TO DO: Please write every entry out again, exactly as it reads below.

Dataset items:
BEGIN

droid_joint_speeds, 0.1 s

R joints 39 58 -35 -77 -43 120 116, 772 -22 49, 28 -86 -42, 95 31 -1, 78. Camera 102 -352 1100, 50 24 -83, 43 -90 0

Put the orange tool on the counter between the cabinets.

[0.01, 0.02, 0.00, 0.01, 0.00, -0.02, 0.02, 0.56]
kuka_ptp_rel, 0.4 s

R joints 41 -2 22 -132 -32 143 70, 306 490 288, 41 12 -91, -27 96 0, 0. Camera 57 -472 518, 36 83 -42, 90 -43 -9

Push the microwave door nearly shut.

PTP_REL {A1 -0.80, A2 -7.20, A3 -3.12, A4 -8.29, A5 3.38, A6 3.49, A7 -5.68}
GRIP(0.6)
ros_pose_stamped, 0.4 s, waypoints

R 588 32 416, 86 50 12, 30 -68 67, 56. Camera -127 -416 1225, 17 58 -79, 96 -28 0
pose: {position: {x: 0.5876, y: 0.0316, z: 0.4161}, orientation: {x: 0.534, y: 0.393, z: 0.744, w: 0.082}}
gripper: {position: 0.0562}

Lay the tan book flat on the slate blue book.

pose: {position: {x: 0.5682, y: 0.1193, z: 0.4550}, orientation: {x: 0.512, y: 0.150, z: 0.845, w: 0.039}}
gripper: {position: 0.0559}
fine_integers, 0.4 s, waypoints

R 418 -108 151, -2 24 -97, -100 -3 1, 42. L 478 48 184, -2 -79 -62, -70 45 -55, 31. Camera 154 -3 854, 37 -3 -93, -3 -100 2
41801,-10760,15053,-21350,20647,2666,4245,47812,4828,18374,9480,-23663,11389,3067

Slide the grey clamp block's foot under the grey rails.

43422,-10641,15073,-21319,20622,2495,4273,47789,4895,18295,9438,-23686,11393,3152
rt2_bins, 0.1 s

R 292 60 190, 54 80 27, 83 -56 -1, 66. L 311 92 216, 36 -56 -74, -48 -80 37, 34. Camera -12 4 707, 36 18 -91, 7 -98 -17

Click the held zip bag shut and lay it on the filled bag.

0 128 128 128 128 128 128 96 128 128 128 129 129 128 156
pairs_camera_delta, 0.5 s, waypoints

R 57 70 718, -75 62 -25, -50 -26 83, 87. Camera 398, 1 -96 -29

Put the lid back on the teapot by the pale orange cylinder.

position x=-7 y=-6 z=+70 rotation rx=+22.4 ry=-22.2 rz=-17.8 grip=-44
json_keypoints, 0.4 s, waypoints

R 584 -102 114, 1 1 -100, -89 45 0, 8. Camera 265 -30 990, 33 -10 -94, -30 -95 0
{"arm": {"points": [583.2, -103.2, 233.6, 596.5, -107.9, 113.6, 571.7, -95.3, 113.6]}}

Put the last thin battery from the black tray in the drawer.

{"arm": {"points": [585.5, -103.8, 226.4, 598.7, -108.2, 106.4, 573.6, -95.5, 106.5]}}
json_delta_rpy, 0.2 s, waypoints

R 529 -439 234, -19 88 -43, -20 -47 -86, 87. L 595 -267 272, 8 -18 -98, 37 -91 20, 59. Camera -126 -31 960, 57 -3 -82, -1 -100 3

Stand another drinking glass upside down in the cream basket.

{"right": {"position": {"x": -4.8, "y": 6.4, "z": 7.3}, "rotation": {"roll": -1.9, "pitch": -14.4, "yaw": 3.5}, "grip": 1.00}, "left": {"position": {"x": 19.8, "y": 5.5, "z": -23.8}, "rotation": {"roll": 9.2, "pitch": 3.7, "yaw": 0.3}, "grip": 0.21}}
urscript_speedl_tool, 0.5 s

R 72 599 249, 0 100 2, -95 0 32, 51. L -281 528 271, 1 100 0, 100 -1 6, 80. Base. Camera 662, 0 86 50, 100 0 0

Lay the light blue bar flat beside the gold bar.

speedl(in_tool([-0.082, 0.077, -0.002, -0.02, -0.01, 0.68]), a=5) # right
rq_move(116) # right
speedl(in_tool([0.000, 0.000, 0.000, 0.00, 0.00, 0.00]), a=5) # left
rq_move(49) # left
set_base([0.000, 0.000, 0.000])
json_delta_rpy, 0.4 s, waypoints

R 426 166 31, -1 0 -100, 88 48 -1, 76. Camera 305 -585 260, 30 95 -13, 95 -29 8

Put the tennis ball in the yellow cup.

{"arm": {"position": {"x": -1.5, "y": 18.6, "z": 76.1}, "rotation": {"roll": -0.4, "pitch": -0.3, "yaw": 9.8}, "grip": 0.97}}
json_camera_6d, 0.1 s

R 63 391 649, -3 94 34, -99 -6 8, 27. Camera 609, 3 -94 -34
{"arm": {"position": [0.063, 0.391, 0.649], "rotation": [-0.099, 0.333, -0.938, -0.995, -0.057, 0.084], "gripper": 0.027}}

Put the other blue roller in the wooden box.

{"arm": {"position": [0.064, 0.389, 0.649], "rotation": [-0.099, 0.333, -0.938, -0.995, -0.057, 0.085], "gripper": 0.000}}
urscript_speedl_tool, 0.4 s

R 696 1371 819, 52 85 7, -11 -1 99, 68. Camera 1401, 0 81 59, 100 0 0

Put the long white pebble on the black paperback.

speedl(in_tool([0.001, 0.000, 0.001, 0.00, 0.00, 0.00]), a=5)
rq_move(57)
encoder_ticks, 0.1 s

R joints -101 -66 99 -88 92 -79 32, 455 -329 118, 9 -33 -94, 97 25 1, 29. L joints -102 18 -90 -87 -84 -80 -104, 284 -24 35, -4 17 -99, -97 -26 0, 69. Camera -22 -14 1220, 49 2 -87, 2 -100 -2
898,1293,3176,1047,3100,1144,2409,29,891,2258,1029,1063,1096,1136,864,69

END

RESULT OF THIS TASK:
droid_joint_speeds, 0.1 s

R joints 39 58 -35 -77 -43 120 116, 772 -22 49, 28 -86 -42, 95 31 -1, 78. Camera 102 -352 1100, 50 24 -83, 43 -90 0

Put the orange tool on the counter between the cabinets.

[0.01, 0.02, 0.00, 0.01, 0.00, -0.02, 0.02, 0.56]
kuka_ptp_rel, 0.4 s

R joints 41 -2 22 -132 -32 143 70, 306 490 288, 41 12 -91, -27 96 0, 0. Camera 57 -472 518, 36 83 -42, 90 -43 -9

Push the microwave door nearly shut.

PTP_REL {A1 -0.80, A2 -7.20, A3 -3.12, A4 -8.29, A5 3.38, A6 3.49, A7 -5.68}
GRIP(0.6)
ros_pose_stamped, 0.4 s, waypoints

R 588 32 416, 86 50 12, 30 -68 67, 56. Camera -127 -416 1225, 17 58 -79, 96 -28 0
pose: {position: {x: 0.5876, y: 0.0316, z: 0.4161}, orientation: {x: 0.534, y: 0.393, z: 0.744, w: 0.082}}
gripper: {position: 0.0562}

Lay the tan book flat on the slate blue book.

pose: {position: {x: 0.5682, y: 0.1193, z: 0.4550}, orientation: {x: 0.512, y: 0.150, z: 0.845, w: 0.039}}
gripper: {position: 0.0559}
fine_integers, 0.4 s, waypoints

R 418 -108 151, -2 24 -97, -100 -3 1, 42. L 478 48 184, -2 -79 -62, -70 45 -55, 31. Camera 154 -3 854, 37 -3 -93, -3 -100 2
41801,-10760,15053,-21350,20647,2666,4245,47812,4828,18374,9480,-23663,11389,3067

Slide the grey clamp block's foot under the grey rails.

43422,-10641,15073,-21319,20622,2495,4273,47789,4895,18295,9438,-23686,11393,3152
rt2_bins, 0.1 s

R 292 60 190, 54 80 27, 83 -56 -1, 66. L 311 92 216, 36 -56 -74, -48 -80 37, 34. Camera -12 4 707, 36 18 -91, 7 -98 -17

Click the held zip bag shut and lay it on the filled bag.

0 128 128 128 128 128 128 96 128 128 128 129 129 128 156
pairs_camera_delta, 0.5 s, waypoints

R 57 70 718, -75 62 -25, -50 -26 83, 87. Camera 398, 1 -96 -29

Put the lid back on the teapot by the pale orange cylinder.

position x=-7 y=-6 z=+70 rotation rx=+22.4 ry=-22.2 rz=-17.8 grip=-44
json_keypoints, 0.4 s, waypoints

R 584 -102 114, 1 1 -100, -89 45 0, 8. Camera 265 -30 990, 33 -10 -94, -30 -95 0
{"arm": {"points": [583.2, -103.2, 233.6, 596.5, -107.9, 113.6, 571.7, -95.3, 113.6]}}

Put the last thin battery from the black tray in the drawer.

{"arm": {"points": [585.5, -103.8, 226.4, 598.7, -108.2, 106.4, 573.6, -95.5, 106.5]}}
json_delta_rpy, 0.2 s, waypoints

R 529 -439 234, -19 88 -43, -20 -47 -86, 87. L 595 -267 272, 8 -18 -98, 37 -91 20, 59. Camera -126 -31 960, 57 -3 -82, -1 -100 3

Stand another drinking glass upside down in the cream basket.

{"right": {"position": {"x": -4.8, "y": 6.4, "z": 7.3}, "rotation": {"roll": -1.9, "pitch": -14.4, "yaw": 3.5}, "grip": 1.00}, "left": {"position": {"x": 19.8, "y": 5.5, "z": -23.8}, "rotation": {"roll": 9.2, "pitch": 3.7, "yaw": 0.3}, "grip": 0.21}}
urscript_speedl_tool, 0.5 s

R 72 599 249, 0 100 2, -95 0 32, 51. L -281 528 271, 1 100 0, 100 -1 6, 80. Base. Camera 662, 0 86 50, 100 0 0

Lay the light blue bar flat beside the gold bar.

speedl(in_tool([-0.082, 0.077, -0.002, -0.02, -0.01, 0.68]), a=5) # right
rq_move(116) # right
speedl(in_tool([0.000, 0.000, 0.000, 0.00, 0.00, 0.00]), a=5) # left
rq_move(49) # left
set_base([0.000, 0.000, 0.000])
json_delta_rpy, 0.4 s, waypoints

R 426 166 31, -1 0 -100, 88 48 -1, 76. Camera 305 -585 260, 30 95 -13, 95 -29 8

Put the tennis ball in the yellow cup.

{"arm": {"position": {"x": -1.5, "y": 18.6, "z": 76.1}, "rotation": {"roll": -0.4, "pitch": -0.3, "yaw": 9.8}, "grip": 0.97}}
json_camera_6d, 0.1 s

R 63 391 649, -3 94 34, -99 -6 8, 27. Camera 609, 3 -94 -34
{"arm": {"position": [0.063, 0.391, 0.649], "rotation": [-0.099, 0.333, -0.938, -0.995, -0.057, 0.084], "gripper": 0.027}}

Put the other blue roller in the wooden box.

{"arm": {"position": [0.064, 0.389, 0.649], "rotation": [-0.099, 0.333, -0.938, -0.995, -0.057, 0.085], "gripper": 0.000}}
urscript_speedl_tool, 0.4 s

R 696 1371 819, 52 85 7, -11 -1 99, 68. Camera 1401, 0 81 59, 100 0 0

Put the long white pebble on the black paperback.

speedl(in_tool([0.001, 0.000, 0.001, 0.00, 0.00, 0.00]), a=5)
rq_move(57)
encoder_ticks, 0.1 s

R joints -101 -66 99 -88 92 -79 32, 455 -329 118, 9 -33 -94, 97 25 1, 29. L joints -102 18 -90 -87 -84 -80 -104, 284 -24 35, -4 17 -99, -97 -26 0, 69. Camera -22 -14 1220, 49 2 -87, 2 -100 -2
898,1293,3176,1047,3100,1144,2409,29,891,2258,1029,1063,1096,1136,864,69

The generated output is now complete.